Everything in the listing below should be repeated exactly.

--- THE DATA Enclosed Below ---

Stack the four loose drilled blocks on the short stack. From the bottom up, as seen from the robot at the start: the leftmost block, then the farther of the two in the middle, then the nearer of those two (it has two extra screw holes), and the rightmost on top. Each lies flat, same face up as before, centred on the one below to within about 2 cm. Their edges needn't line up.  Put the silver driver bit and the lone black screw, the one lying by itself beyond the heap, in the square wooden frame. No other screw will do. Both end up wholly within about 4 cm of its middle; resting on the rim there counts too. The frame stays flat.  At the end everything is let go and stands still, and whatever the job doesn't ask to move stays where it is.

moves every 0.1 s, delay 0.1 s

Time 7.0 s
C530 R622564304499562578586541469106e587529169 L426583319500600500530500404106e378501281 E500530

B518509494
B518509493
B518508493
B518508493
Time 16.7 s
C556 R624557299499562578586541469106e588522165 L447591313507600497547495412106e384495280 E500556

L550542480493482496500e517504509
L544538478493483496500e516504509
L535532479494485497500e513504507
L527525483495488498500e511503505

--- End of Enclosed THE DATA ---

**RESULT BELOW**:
Stack the four loose drilled blocks on the short stack. From the bottom up, as seen from the robot at the start: the leftmost block, then the farther of the two in the middle, then the nearer of those two (it has two extra screw holes), and the rightmost on top. Each lies flat, same face up as before, centred on the one below to within about 2 cm. Their edges needn't line up.  Put the silver driver bit and the lone black screw, the one lying by itself beyond the heap, in the square wooden frame. No other screw will do. Both end up wholly within about 4 cm of its middle; resting on the rim there counts too. The frame stays flat.  At the end everything is let go and stands still, and whatever the job doesn't ask to move stays where it is.

moves every 0.1 s, delay 0.1 s

Time 7.0 s
C530 R622564304499562578586541469106e587529169 L426583319500600500530500404106e378501281 E500530

B518509494
B518509493
B518508493
B518508493
Time 16.7 s
C556 R624557299499562578586541469106e588522165 L447591313507600497547495412106e384495280 E500556

L550542480493482496500e517504509
L544538478493483496500e516504509
L535532479494485497500e513504507
L527525483495488498500e511503505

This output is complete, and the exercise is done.